Campus News News

Water pressure issue forces Springfield to replace pipes

Braedan Shea

Over two weeks ago, on Feb. 3, the community of Springfield College was thrusted directly into one of the coldest nights they would ever experience on campus. While the day was a modest 20 degrees, by nightfall, that number had dropped significantly lower. 

By 3 a.m. the following morning, the temperature had hit its lowest point: -9 degrees. 

It wasn’t the coldest temperature ever recorded in Springfield, that being -18 degrees﹣­which has happened five times in Hampden county history – most recently on Jan. 22, 1984. But, the over 30 mile-per-hour wind gusts made the air feel like it was -25 degrees outside. 

By Monday, Feb. 5, the weather had picked back up again, ballooning to a more normal near-50 degree day. But the effects of the frigid climate were still lingering. 

As faculty and staff of the administration building got ready to start a new week, they quickly realized that all of the water pressure in the building was severely weak, prompting them to report the issue to the faculty management team. 

After initially being unable to find the core of the issue, Springfield College Director of Facilities Kevin Roy realized that they needed to look deeper – literally. 

He decided that in order to find the problem, they needed to look at the water pipes located directly under the Admin Green. 

The facilities staff, along with an outside company, joined together in excavating the area. Once they did, the heart of the water pressure issue had been pinpointed. 

“Ultimately, what we found out was there was a valve that came off of the main water line that was not closing, and so I couldn’t isolate the building totally,” Roy said. 

The valve had come off because of the sub-negative degree weather just days prior. In order to fix the problem, a couple of valves had to be added and removed. 

“We ended up cutting a couple of new valves so we could isolate the building,” Roy said. “Then we put a new valve in for the building itself. What we did was we ran a new pipe from the main (water supply) into the building. That’s basically what the job was.”

By Friday, Feb. 17, the construction had ceased, and the hole was filled back in. 

Although the issue was fixed, a relapse is not completely out of the picture. But with the addition of the new valves, if a problem like this is to occur again, it will be much easier to solve. 

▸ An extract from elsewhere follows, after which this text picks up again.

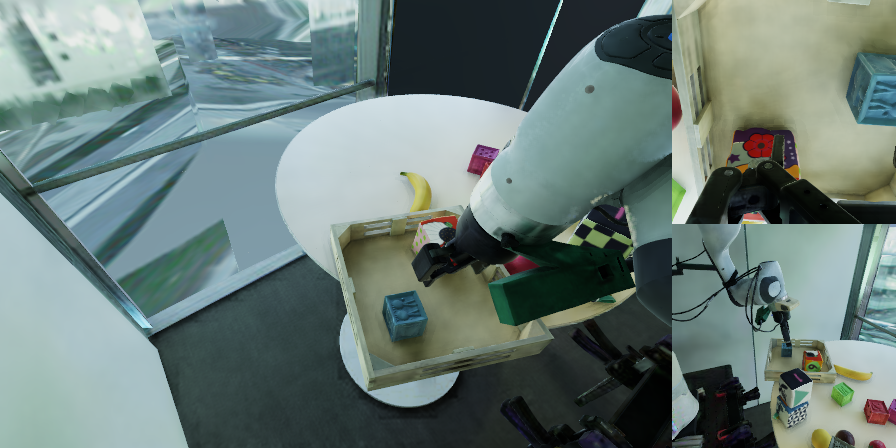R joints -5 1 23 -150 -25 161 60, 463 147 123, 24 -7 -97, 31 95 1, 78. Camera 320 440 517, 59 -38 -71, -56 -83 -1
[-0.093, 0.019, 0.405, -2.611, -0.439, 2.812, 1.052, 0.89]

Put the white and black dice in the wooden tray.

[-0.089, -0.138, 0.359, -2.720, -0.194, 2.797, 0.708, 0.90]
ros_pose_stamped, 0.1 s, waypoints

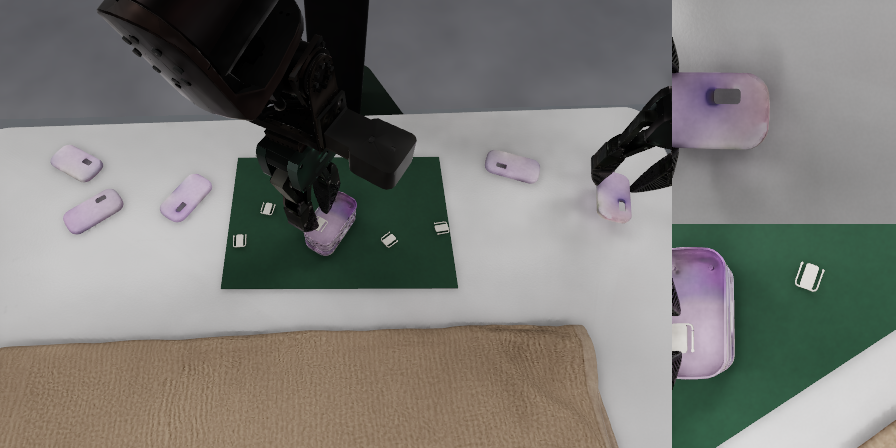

“It doesn’t mean that the issue is preventable,” Roy said. “The line was old. But now we can control the building better, so we can make repairs easier in the future.”

Overall, Roy is happy with how quickly and efficiently the project went. 

“We went as quickly as we could to keep the job moving,” he said. “There were a few days we had to wait for parts and things like that, but we still managed to finish in an appropriate time frame.”